Festa da Salsicha

“Humor ácido de Seth Rogen peca pelo excesso, mas também acerta em ‘Toy Story’ para adultos”

Por Luís Gustavo Fonseca

A proposta de Festa da Salsicha é perceptível logo em seu trailer (se você ainda não viu, pode conferir logo após este parágrafo), deixando claro que isso não se trata de uma animação para levar o seus filhos. Em uma espécie de Toy Story de comida e para maiores, a animação idealizada por Seth Rogen (responsável por A Entrevista, Vizinhos e Superbad) conta a história de alimentos que vivem de maneira feliz em um supermercado, acreditando que quando são escolhidos pelos “deuses” (no caso, os seres humanos) e levados para fora de lá, eles estão indo para o “Paraíso”.. Até que descobrem da pior forma possível que, ao invés de uma relação harmoniosa e perfeita com os humanos, na verdade eles estão sendo levados para uma morte certa e apetitosa (desculpe, eu não resisti).

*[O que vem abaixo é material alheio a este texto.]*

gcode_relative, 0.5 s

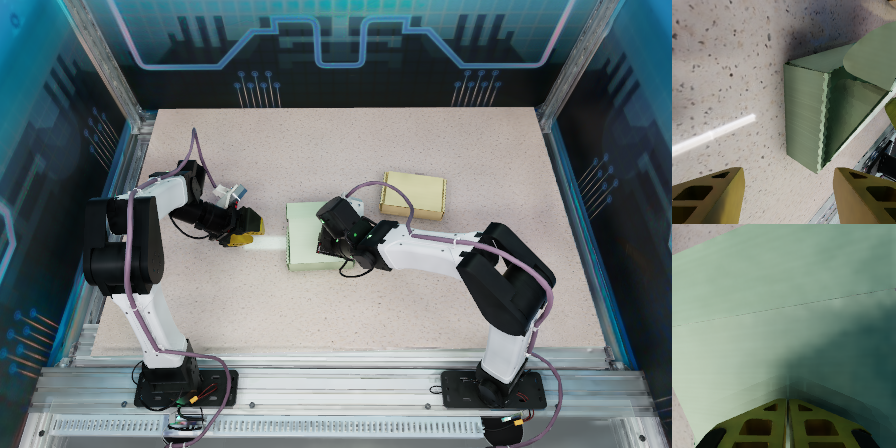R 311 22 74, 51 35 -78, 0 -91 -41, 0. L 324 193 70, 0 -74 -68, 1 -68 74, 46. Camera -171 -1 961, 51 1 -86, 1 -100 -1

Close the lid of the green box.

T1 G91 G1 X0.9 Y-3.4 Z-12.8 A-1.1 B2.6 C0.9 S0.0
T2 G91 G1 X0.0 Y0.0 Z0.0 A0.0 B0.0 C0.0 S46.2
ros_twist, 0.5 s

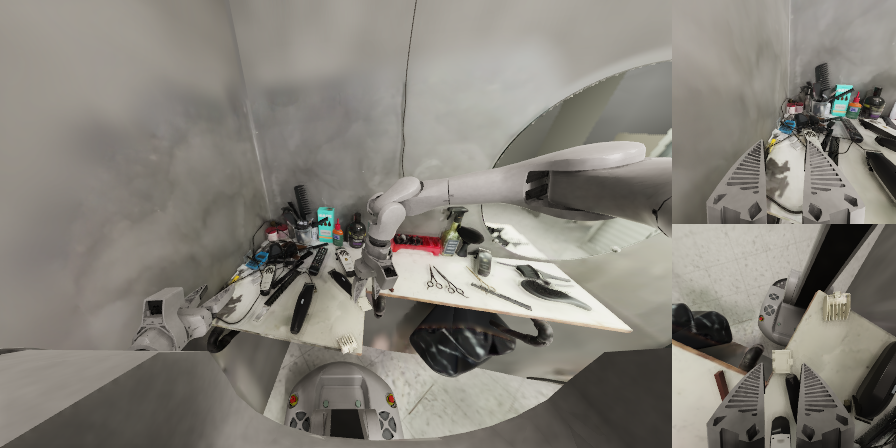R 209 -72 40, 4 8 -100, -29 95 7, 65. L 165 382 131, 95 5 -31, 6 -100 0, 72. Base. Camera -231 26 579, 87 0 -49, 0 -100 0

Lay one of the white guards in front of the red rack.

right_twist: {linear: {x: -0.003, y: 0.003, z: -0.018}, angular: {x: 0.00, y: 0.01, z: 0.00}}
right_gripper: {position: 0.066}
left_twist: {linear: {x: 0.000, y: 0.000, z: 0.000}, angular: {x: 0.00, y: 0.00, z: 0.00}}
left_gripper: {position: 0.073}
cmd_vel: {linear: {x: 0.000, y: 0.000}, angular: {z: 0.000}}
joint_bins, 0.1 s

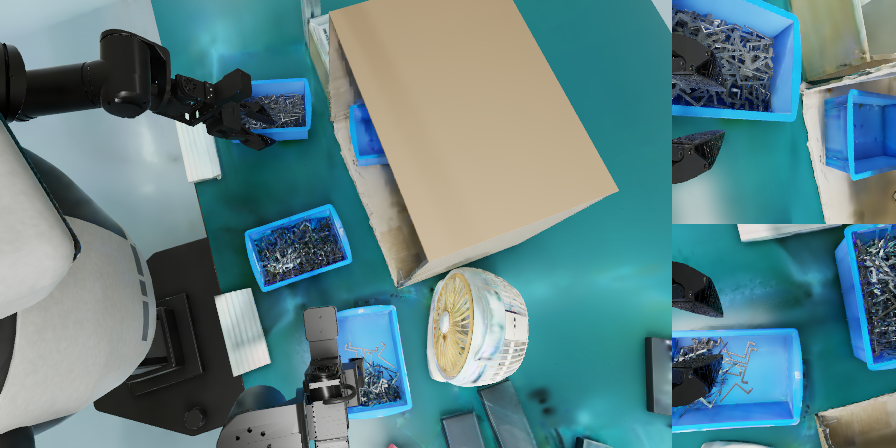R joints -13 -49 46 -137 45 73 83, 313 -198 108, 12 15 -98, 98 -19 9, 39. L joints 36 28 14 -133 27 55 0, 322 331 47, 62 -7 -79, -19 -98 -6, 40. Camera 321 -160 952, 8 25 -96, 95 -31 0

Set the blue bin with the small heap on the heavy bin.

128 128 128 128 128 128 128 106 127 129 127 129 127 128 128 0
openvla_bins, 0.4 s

Festa da Salsicha causa muitos pensamentos conflitantes. Acho ótimo a proposta, a ideia, de uma animação adulta sendo feita por um grande estúdio (no caso, a Sony), ao contrário de animações infantis produzidas pela Disney, Pixar ou  Dreamworks, e que dominam o mercado cinematográfico. É mais ou menos o que o Deadpool é para os demais filmes de super heróis. É a chance de utilizar a técnica para explorar o ramo de maneira diferente, aproveitando-se das possibilidades do formato para fazer algo visceral e marcante. Como por exemplo, uma lata de sopa tentando colocar suas entranhas para dentro após ter sido cortada ao meio (o tipo de cena que acho difícil você ver mesmo em live actions que sejam para maiores de 18 anos).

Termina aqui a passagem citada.